Program seperti Koperasi Desa Merah Putih dan agenda pembangunan desa dalam kerangka Asta Cita ke-6 menjadi prioritas utama yang membutuhkan pengawalan ketat. Pengawasan internal yang solid dinilai penting untuk mencegah penyimpangan sekaligus meningkatkan transparansi dan akuntabilitas pengelolaan anggaran.

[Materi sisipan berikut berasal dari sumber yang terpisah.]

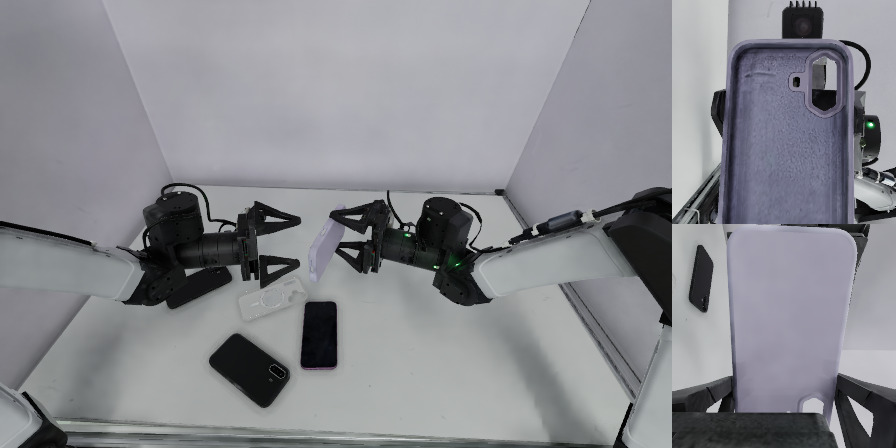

Perkuat Tata Kelola dan Cegah Penyalahgunaan Wewenang

Pelantikan Masyhudi sebagai Irjen diharapkan mampu memperkuat fungsi audit, evaluasi, serta monitoring seluruh program Kemendes PDT. Pengawasan yang efektif akan memastikan setiap kebijakan benar-benar berdampak langsung bagi masyarakat desa dan daerah tertinggal.

Menurut Yandri, sistem pengawasan yang kuat juga menjadi kunci menjaga kepercayaan publik terhadap pengelolaan dana desa. Ia memastikan seluruh mekanisme berjalan terbuka dan bebas dari praktik pungutan liar (pungli).
“Pengawasan dilakukan secara ketat bersama guna menjamin tidak ada celah penyalahgunaan kewenangan,” ujarnya.
Komitmen Jalankan Asta Cita dan Program Presiden

Yandri menekankan bahwa tugas Kemendes PDT semakin besar seiring mandat Presiden dalam Asta Cita ke-6 yang menitikberatkan pembangunan dari desa. Karena itu, dibutuhkan tim yang solid, kompak, dan berintegritas.
“Kemendes tugasnya banyak sekali dari Bapak Presiden dengan Asta Cita ke-6. Maka perlu tim yang kompak, perlu kebersamaan, perlu keguyuban kita semua,” tuturnya.
Ia juga mengingatkan bahwa tanggung jawab besar tersebut harus dijalankan dengan penuh keikhlasan dan profesionalisme, serta menjauhi segala bentuk praktik yang mencederai amanah rakyat.

Harapan untuk Irjen Baru Kemendes PDT

Dengan dilantiknya Masyhudi sebagai Irjen Kemendes PDT, diharapkan pengawasan internal semakin optimal dan responsif terhadap potensi risiko penyimpangan. Langkah ini sekaligus mempertegas komitmen Kemendes PDT dalam mewujudkan tata kelola pemerintahan yang bersih, transparan, dan akuntabel.

Penguatan Inspektorat Jenderal menjadi fondasi penting dalam memastikan dana desa, program pembangunan, dan berbagai kebijakan strategis benar-benar memberikan manfaat nyata bagi jutaan masyarakat desa di seluruh Indonesia.